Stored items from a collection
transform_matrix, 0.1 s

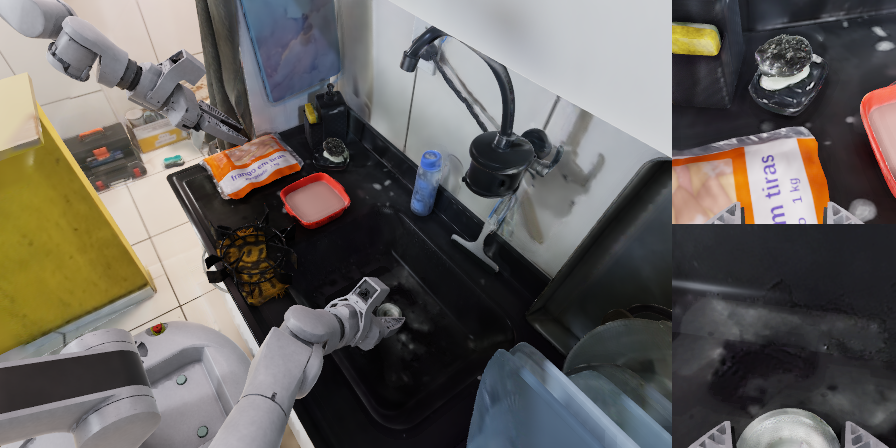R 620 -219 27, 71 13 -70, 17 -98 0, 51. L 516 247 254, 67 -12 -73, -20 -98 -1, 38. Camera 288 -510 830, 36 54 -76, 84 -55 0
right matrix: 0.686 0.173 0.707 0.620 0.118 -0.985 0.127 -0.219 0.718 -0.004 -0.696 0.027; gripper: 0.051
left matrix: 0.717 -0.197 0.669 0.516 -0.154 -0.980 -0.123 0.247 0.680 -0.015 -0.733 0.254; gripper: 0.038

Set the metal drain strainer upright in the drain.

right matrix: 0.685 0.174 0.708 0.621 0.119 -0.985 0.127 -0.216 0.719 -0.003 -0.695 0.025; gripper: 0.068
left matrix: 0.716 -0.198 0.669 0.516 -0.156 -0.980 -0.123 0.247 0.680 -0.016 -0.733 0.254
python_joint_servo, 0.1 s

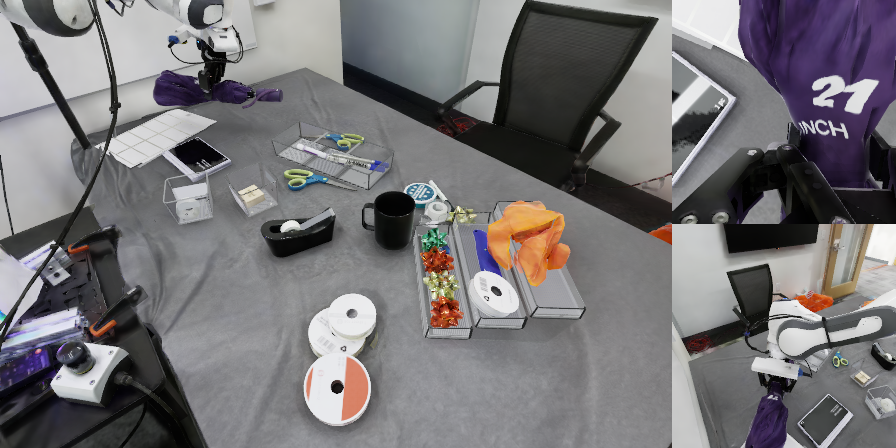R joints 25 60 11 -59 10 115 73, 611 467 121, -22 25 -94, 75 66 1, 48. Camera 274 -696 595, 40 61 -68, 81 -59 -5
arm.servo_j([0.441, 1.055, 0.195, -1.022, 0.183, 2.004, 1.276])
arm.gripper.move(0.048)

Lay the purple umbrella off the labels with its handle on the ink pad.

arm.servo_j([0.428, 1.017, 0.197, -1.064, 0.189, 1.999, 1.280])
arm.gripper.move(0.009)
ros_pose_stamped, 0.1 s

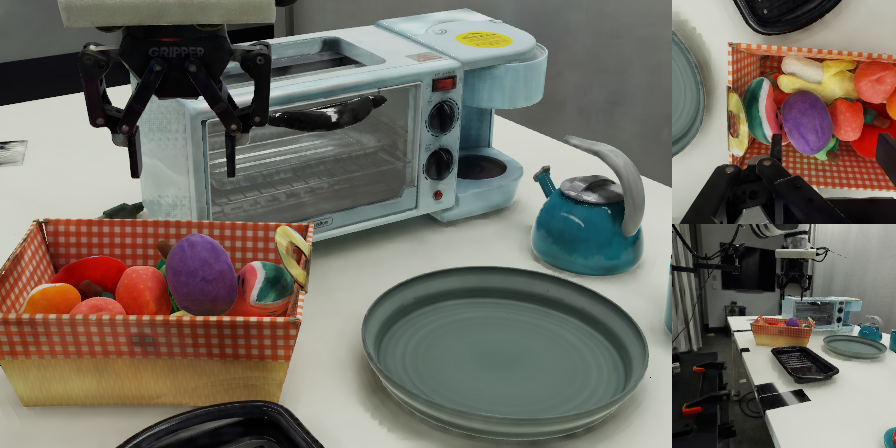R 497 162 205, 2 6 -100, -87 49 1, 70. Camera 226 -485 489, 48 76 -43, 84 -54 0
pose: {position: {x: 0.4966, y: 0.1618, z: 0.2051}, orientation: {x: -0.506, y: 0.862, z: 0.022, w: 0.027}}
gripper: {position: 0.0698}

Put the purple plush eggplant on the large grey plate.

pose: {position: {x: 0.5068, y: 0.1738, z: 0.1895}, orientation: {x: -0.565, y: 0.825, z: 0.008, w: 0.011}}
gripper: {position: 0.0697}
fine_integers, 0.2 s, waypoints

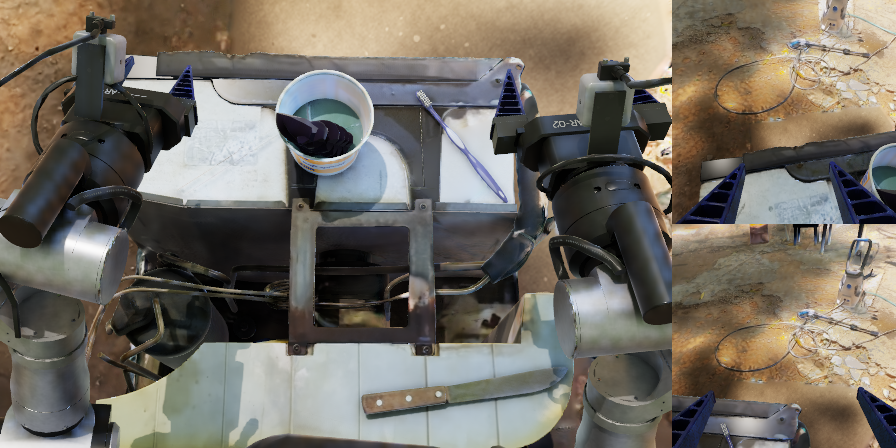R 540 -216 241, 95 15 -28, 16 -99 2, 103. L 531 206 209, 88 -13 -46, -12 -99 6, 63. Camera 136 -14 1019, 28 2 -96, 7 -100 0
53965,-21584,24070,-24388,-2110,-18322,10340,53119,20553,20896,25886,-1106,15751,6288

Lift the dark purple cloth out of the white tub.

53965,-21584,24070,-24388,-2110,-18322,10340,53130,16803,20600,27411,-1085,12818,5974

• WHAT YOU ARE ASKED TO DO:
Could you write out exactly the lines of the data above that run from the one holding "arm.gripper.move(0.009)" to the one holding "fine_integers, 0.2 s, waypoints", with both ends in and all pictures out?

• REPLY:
arm.gripper.move(0.009)
ros_pose_stamped, 0.1 s

R 497 162 205, 2 6 -100, -87 49 1, 70. Camera 226 -485 489, 48 76 -43, 84 -54 0
pose: {position: {x: 0.4966, y: 0.1618, z: 0.2051}, orientation: {x: -0.506, y: 0.862, z: 0.022, w: 0.027}}
gripper: {position: 0.0698}

Put the purple plush eggplant on the large grey plate.

pose: {position: {x: 0.5068, y: 0.1738, z: 0.1895}, orientation: {x: -0.565, y: 0.825, z: 0.008, w: 0.011}}
gripper: {position: 0.0697}
fine_integers, 0.2 s, waypoints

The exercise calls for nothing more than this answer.